Horses Used in WWI

QUESTION: What horses were used in World War I?

ANSWER: The following information comes from THE HISTORY AND ROMANCE OF THE HORSE, by David Alexander.

Most of the info talks about pre-WW1, but this statement is prophetic...

"A plethora of romantic nonsense has been written about the Civil War. None
of it is more nonsensical than the claim that the Rebel cavalry was so formidable because every gray-clad trooper rode a Thoroughbred or blooded Hackney, while the Federal forces jogged to battle on plowhorses. At the time there weren't enough Thoroughbreds and blooded Hackneys in the South, America, or the world to mount the Southern cavalry. It is true the "Jeb" Stuart expressed a preference for Thoroughbreds...."

And "Both Southern and Northern cavalrymen rode virtually the same types of horses that troopers had ridden in most wars--meaning all types."

Regarding WWI, these references were noted...

Next to a photograph "Uhlan units, mounted on their dark-coated German Coacher type horses, were still factors during the early days of WWI."

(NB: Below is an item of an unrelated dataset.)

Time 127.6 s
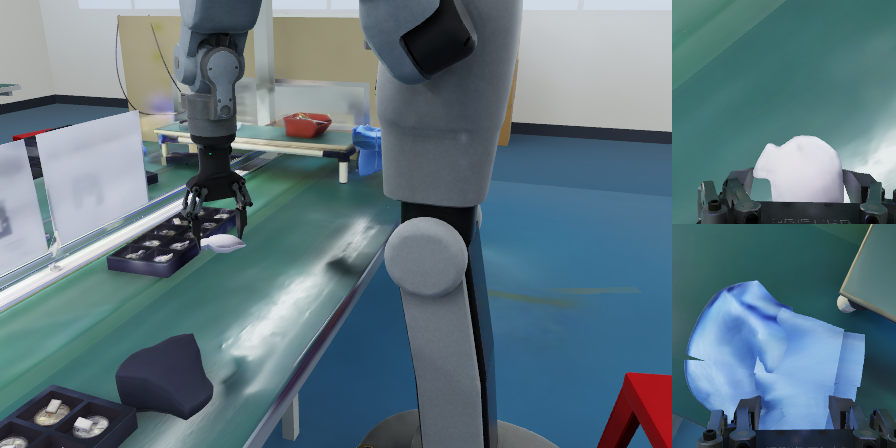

And "Uhlans wearing spiked helmets and carrying pennoned lances rode into Belgium on dark-coated Coachers in 1914, but there was little cavalry action on the Western Front in the First World War, although the Russians made extensive use of Cossack regiments on the Eastern Front even after the slaughter at Tannenberg. The British shipped 6,000 horses to France with their first divisions...but eventually returned them to England and replaced them with mules. The mule was the war horse of WWI when the conflict of mud-mired attrition developed. The grand old cavalryman, Charles Scott, who would become commander of the armored force in WWII, was charged with supplying the American Expeditionary Force with mules when we joined the Allies in 1917."